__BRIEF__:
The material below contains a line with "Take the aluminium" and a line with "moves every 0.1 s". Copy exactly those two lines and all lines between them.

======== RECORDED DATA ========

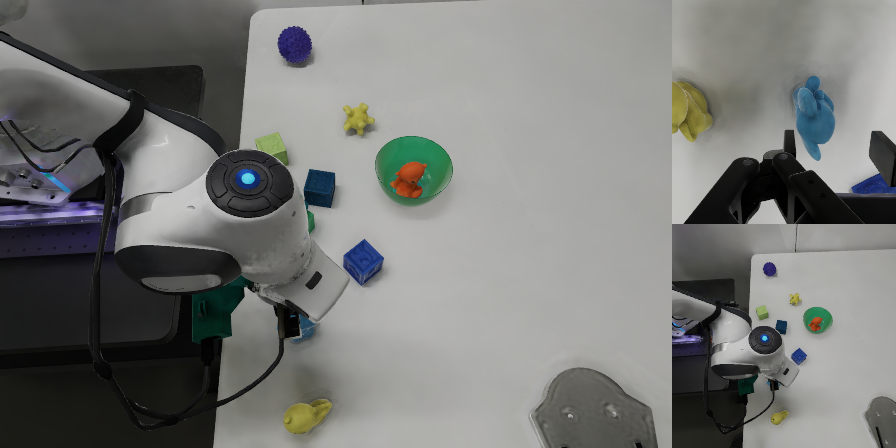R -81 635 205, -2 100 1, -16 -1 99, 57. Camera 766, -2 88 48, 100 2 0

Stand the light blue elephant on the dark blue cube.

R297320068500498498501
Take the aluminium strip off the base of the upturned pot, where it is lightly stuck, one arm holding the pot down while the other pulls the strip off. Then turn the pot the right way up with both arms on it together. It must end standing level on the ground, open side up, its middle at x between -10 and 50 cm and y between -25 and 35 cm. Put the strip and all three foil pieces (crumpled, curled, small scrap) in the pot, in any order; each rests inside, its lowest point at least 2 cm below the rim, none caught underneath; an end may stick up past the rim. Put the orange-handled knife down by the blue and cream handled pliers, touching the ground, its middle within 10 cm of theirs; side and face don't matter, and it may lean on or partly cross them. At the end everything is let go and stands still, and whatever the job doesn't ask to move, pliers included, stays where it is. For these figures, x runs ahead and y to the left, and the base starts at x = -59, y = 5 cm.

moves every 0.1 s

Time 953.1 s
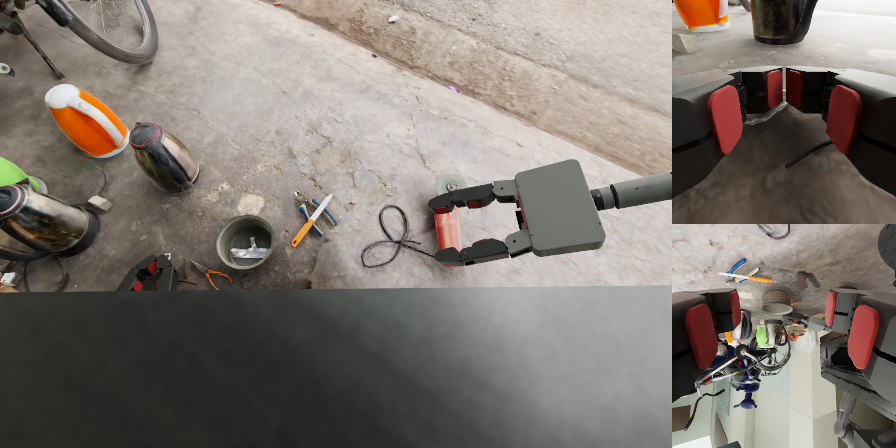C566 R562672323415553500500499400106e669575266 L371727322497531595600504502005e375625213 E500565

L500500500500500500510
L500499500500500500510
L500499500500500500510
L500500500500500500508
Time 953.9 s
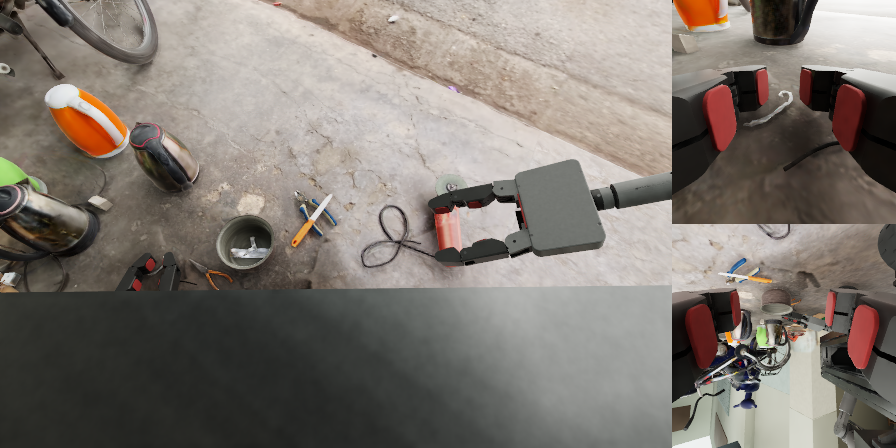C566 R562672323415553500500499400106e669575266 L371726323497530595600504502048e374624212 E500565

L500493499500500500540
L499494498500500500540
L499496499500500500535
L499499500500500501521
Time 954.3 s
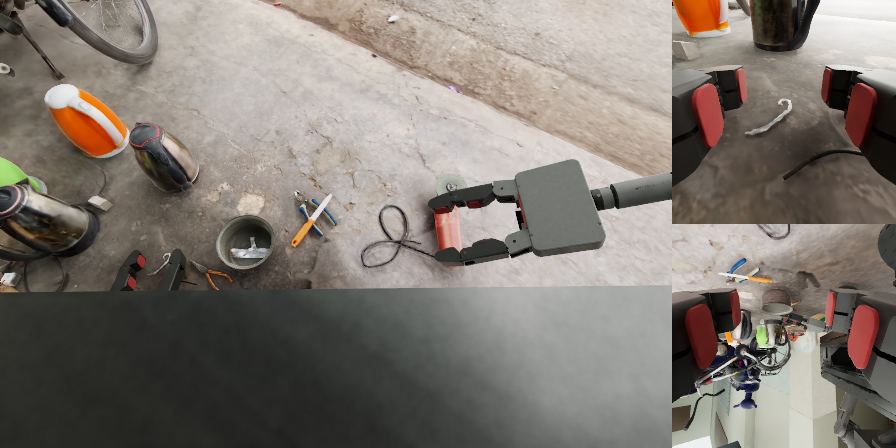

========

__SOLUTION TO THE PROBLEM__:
Take the aluminium strip off the base of the upturned pot, where it is lightly stuck, one arm holding the pot down while the other pulls the strip off. Then turn the pot the right way up with both arms on it together. It must end standing level on the ground, open side up, its middle at x between -10 and 50 cm and y between -25 and 35 cm. Put the strip and all three foil pieces (crumpled, curled, small scrap) in the pot, in any order; each rests inside, its lowest point at least 2 cm below the rim, none caught underneath; an end may stick up past the rim. Put the orange-handled knife down by the blue and cream handled pliers, touching the ground, its middle within 10 cm of theirs; side and face don't matter, and it may lean on or partly cross them. At the end everything is let go and stands still, and whatever the job doesn't ask to move, pliers included, stays where it is. For these figures, x runs ahead and y to the left, and the base starts at x = -59, y = 5 cm.

moves every 0.1 s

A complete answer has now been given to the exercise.